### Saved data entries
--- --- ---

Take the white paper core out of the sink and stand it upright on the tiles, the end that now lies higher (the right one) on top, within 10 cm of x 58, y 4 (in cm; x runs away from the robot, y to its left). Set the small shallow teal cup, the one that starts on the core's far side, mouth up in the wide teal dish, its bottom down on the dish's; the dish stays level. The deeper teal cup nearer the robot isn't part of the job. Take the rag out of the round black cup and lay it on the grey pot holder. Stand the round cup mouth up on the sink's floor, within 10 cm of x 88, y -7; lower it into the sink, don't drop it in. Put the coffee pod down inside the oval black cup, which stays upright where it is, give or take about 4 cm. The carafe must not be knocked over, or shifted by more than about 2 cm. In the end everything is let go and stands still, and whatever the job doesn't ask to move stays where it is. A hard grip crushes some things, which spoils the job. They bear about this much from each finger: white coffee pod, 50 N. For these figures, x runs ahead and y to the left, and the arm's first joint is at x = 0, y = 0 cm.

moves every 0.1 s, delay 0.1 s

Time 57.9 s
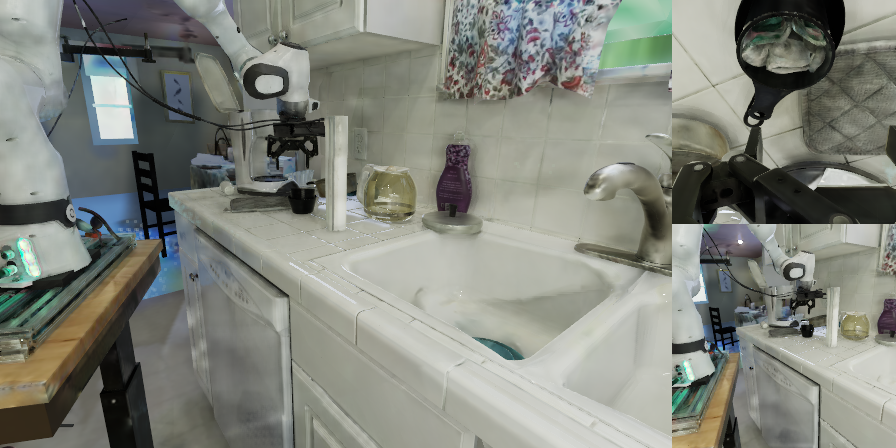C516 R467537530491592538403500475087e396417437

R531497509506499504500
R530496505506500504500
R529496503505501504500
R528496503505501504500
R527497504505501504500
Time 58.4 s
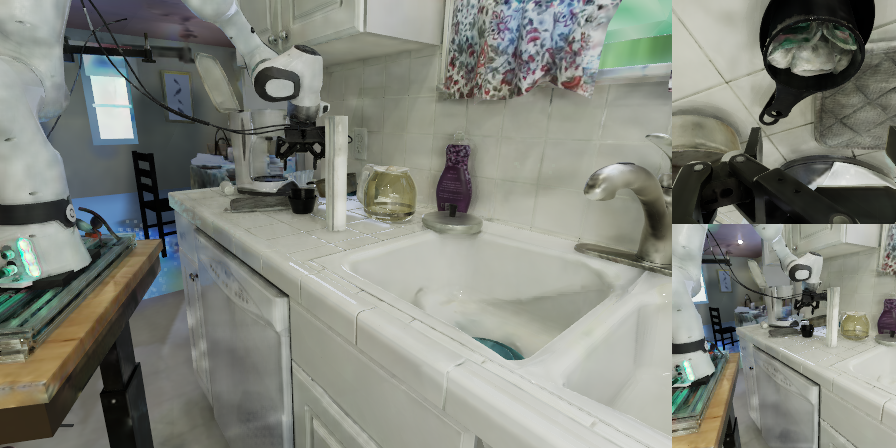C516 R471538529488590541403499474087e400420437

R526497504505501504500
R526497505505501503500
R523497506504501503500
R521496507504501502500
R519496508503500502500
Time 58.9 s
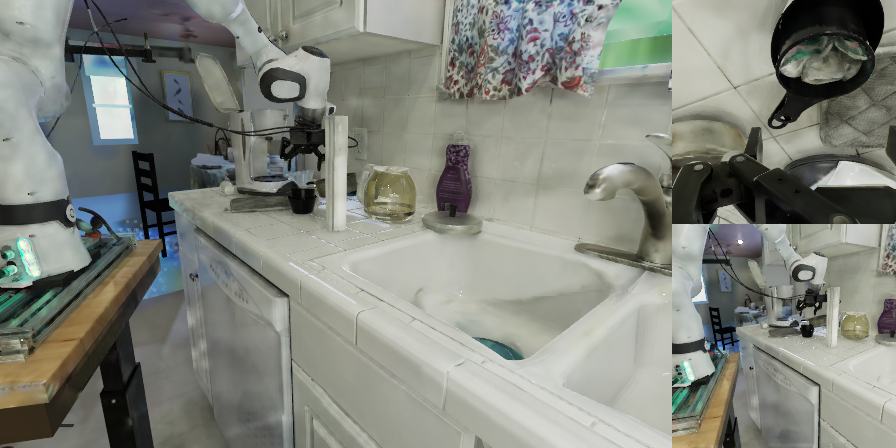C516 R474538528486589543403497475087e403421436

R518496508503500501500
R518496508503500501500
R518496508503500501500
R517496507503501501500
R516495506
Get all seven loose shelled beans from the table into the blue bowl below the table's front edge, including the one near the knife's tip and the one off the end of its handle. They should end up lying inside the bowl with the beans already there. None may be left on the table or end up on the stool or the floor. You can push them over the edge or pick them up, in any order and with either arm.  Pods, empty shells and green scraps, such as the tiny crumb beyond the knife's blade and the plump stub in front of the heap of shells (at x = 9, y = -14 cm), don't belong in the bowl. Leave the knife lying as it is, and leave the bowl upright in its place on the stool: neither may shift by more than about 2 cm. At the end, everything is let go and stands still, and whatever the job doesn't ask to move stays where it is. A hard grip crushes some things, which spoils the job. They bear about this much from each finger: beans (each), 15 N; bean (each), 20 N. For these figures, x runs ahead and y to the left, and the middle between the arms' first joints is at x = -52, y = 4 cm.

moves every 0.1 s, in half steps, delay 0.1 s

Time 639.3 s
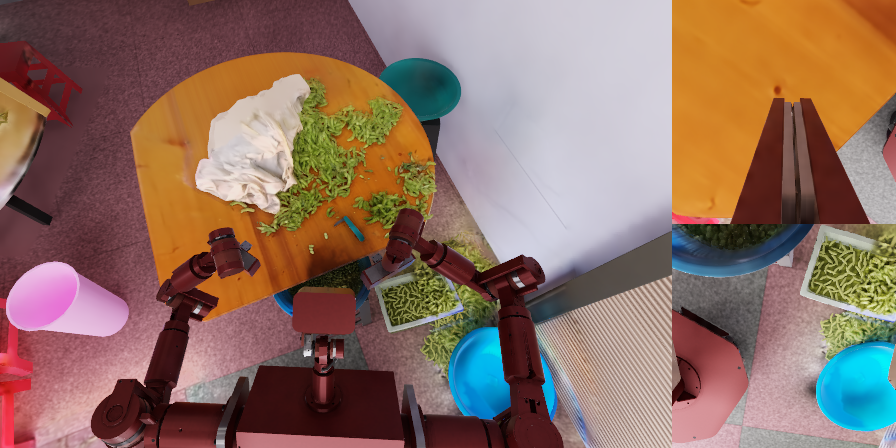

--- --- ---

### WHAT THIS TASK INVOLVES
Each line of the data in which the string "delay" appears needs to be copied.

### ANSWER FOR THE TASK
moves every 0.1 s, delay 0.1 s
moves every 0.1 s, in half steps, delay 0.1 s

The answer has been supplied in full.